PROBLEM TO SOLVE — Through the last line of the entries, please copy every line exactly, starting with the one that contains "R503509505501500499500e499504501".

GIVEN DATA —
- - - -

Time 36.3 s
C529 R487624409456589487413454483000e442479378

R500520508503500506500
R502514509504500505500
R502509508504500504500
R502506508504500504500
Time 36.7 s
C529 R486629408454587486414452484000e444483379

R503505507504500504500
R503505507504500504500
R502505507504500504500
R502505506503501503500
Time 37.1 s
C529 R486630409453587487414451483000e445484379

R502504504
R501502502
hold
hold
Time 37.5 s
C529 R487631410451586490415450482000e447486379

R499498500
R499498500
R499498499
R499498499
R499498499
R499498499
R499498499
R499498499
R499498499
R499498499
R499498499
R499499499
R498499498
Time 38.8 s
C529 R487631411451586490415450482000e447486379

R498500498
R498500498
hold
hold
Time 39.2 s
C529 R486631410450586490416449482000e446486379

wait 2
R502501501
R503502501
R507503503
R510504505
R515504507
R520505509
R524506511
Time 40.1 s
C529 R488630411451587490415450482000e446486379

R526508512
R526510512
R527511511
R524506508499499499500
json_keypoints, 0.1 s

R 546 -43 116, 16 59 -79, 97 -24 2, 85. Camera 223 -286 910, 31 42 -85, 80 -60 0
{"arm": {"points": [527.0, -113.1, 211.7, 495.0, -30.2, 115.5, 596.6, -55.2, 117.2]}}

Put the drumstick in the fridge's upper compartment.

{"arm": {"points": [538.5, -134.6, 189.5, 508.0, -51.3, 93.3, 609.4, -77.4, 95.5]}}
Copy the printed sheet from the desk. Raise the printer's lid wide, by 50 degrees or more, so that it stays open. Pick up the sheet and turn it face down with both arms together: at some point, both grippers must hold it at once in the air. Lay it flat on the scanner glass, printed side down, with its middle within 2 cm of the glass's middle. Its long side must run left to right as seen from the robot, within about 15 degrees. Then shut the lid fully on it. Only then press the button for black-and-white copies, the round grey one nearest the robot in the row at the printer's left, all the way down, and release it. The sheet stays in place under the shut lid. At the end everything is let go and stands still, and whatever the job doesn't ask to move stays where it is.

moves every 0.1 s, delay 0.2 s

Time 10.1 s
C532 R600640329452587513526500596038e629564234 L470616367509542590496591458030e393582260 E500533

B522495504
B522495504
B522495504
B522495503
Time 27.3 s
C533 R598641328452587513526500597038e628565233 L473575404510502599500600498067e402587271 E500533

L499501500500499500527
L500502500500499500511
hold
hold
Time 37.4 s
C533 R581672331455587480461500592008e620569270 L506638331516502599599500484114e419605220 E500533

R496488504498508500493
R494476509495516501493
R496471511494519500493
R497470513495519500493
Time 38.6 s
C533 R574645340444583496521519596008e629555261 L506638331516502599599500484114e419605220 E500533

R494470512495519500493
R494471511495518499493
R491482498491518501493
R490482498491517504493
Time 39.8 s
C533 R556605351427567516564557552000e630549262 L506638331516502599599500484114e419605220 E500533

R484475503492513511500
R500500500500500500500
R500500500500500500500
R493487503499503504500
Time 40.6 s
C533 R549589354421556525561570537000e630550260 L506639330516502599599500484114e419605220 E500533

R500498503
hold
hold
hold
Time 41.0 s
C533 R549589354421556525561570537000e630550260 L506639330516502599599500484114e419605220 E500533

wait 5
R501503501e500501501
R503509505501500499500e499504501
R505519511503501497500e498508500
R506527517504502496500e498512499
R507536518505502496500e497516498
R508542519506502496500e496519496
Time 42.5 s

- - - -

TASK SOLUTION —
R503509505501500499500e499504501
R505519511503501497500e498508500
R506527517504502496500e498512499
R507536518505502496500e497516498
R508542519506502496500e496519496
Time 42.5 s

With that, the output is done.